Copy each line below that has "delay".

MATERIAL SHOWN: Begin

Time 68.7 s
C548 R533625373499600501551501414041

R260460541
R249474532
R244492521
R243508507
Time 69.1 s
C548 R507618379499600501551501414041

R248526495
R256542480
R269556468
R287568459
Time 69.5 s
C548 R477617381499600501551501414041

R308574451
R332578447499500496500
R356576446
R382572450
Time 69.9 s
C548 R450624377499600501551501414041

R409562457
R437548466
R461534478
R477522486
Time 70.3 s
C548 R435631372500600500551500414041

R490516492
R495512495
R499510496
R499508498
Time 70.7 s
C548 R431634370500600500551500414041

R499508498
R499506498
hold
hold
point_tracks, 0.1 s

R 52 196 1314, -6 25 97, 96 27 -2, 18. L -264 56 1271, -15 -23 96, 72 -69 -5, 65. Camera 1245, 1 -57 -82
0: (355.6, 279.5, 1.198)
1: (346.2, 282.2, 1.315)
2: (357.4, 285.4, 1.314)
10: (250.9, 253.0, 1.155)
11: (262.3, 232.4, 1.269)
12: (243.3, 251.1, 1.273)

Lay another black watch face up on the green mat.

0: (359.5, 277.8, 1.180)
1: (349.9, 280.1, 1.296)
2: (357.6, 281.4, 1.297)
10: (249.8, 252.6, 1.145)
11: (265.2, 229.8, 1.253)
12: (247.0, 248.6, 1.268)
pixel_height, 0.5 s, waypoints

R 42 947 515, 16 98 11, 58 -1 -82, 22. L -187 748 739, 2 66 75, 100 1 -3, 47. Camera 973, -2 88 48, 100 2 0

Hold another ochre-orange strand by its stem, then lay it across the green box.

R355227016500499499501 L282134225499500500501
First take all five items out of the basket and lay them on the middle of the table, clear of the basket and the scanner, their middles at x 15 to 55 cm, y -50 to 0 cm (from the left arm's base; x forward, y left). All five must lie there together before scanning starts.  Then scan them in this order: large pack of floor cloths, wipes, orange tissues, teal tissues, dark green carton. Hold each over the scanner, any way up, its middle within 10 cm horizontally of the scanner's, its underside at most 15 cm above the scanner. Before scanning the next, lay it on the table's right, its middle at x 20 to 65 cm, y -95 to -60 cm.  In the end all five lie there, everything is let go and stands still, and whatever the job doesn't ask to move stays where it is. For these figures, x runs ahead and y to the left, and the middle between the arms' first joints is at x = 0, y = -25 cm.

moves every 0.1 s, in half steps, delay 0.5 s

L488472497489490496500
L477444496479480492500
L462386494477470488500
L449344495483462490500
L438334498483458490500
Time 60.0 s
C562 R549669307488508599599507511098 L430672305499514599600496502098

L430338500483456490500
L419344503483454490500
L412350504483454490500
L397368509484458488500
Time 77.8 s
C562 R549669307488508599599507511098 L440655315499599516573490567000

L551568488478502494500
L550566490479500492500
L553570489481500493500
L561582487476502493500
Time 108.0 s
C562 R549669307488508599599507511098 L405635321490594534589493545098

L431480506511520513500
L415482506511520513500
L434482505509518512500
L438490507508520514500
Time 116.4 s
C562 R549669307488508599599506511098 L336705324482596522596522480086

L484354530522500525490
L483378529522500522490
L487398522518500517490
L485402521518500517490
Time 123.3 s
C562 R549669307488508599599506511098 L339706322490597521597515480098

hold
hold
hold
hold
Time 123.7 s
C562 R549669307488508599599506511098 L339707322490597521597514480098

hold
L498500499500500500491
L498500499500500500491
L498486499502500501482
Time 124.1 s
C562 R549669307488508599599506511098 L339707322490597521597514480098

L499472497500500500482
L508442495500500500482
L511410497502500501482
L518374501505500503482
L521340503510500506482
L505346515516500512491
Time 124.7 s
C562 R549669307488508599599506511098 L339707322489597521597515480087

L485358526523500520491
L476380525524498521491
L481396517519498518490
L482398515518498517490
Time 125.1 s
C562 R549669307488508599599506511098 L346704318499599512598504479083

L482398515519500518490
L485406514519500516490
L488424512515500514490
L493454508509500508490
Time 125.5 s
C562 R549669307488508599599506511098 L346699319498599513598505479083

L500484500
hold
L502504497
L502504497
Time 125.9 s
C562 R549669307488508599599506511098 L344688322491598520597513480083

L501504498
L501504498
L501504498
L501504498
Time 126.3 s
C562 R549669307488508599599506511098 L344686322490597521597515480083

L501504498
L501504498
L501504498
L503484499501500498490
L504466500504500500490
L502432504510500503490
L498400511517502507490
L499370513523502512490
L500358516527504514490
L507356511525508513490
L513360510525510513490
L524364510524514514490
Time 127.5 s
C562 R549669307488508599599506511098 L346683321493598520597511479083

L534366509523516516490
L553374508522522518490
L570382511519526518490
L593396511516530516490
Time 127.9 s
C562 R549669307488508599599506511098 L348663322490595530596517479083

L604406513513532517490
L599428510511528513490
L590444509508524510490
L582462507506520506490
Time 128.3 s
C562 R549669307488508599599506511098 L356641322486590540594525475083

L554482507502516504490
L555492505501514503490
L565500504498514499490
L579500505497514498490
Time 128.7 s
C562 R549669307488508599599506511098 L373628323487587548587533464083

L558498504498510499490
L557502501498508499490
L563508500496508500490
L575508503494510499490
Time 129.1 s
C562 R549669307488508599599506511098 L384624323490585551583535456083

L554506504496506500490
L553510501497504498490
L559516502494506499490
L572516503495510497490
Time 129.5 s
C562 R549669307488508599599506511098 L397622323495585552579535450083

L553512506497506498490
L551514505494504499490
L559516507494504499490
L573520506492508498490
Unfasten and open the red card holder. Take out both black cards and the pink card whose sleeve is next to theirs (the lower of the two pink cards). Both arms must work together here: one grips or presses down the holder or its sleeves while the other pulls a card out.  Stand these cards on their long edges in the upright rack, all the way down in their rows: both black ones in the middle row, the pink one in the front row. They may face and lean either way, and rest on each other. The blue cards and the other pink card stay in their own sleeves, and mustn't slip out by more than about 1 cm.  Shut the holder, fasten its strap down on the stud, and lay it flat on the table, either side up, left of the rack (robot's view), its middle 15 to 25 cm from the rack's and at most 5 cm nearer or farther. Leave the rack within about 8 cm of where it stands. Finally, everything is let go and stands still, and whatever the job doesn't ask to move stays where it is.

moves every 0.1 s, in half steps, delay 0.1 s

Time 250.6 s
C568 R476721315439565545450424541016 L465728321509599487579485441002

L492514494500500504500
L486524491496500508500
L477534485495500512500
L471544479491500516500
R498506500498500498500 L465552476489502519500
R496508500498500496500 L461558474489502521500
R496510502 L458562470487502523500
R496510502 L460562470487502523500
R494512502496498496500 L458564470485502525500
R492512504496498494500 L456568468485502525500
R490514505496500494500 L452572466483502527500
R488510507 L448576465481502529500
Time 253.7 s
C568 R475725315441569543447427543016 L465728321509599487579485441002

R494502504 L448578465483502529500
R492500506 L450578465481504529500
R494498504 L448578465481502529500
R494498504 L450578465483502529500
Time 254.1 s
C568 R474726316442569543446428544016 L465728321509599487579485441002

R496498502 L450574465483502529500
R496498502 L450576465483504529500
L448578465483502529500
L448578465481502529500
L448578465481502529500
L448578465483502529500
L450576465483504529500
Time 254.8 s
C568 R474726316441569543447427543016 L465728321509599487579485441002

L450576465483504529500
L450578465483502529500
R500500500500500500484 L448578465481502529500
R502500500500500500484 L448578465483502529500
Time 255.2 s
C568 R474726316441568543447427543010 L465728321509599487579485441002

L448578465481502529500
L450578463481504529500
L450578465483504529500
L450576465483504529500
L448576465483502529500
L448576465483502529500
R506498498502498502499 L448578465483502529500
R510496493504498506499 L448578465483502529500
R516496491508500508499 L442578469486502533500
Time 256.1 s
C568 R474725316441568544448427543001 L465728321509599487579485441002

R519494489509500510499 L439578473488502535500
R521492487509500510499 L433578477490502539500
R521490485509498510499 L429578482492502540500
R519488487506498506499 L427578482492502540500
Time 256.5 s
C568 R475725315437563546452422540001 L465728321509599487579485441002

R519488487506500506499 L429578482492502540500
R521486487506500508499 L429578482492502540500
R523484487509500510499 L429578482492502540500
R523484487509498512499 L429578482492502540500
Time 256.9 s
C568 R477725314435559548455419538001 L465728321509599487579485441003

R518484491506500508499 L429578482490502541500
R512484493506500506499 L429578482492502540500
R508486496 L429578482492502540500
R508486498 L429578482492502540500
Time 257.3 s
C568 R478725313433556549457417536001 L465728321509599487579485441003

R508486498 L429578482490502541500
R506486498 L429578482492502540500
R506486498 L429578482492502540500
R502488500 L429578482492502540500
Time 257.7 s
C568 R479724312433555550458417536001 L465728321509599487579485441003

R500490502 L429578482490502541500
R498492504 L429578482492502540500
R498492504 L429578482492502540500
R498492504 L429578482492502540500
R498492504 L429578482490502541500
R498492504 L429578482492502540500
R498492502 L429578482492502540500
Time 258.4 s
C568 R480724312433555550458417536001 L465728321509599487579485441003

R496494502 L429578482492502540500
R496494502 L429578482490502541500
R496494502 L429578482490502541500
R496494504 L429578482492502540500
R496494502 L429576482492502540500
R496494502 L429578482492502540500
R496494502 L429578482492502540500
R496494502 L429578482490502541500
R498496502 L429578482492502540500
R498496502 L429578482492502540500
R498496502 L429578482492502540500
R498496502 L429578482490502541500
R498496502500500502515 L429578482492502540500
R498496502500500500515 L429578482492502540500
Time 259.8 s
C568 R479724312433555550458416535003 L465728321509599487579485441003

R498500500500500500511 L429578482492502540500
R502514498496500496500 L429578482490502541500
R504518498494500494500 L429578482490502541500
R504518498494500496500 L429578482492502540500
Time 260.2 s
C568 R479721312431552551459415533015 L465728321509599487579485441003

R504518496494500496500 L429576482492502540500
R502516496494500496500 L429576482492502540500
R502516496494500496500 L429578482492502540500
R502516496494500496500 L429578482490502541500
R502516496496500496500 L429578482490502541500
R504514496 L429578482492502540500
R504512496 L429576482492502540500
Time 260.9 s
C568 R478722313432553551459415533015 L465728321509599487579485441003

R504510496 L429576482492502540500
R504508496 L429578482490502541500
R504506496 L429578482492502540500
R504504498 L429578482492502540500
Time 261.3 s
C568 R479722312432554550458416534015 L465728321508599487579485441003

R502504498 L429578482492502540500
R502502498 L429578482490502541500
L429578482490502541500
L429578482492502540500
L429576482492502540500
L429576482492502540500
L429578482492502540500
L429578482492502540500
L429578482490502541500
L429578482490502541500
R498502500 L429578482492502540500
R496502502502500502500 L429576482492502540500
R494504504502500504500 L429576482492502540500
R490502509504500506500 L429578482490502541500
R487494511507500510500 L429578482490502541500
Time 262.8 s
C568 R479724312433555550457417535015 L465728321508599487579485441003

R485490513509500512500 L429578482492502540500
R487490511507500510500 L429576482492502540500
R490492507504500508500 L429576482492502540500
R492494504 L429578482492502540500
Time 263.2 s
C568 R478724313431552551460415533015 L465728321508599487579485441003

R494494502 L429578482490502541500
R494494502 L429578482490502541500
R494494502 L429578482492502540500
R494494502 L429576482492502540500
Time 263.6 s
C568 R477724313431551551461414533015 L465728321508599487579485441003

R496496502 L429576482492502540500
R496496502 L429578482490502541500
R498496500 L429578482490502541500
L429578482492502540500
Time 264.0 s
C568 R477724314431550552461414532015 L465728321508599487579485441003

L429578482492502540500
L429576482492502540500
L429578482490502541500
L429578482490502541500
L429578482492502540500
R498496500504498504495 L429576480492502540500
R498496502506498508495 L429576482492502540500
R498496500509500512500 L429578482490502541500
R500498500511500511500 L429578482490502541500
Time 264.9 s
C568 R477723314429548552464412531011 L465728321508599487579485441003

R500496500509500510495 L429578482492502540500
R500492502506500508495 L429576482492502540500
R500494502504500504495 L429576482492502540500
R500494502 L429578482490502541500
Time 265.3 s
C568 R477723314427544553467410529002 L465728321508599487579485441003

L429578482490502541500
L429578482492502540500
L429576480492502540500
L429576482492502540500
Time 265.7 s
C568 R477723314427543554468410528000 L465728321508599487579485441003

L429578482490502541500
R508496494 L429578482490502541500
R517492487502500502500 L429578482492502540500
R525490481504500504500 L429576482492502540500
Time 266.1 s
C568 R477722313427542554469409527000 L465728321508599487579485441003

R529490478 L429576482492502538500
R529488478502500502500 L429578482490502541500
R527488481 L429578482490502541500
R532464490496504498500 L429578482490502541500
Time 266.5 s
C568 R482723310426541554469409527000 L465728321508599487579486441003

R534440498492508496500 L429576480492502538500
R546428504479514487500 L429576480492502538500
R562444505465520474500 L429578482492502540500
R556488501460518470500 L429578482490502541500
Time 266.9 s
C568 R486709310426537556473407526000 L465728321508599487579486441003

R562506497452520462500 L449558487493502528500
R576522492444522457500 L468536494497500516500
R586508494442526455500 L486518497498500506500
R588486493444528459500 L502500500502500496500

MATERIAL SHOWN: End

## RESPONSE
moves every 0.1 s, in half steps, delay 0.5 s
moves every 0.1 s, in half steps, delay 0.1 s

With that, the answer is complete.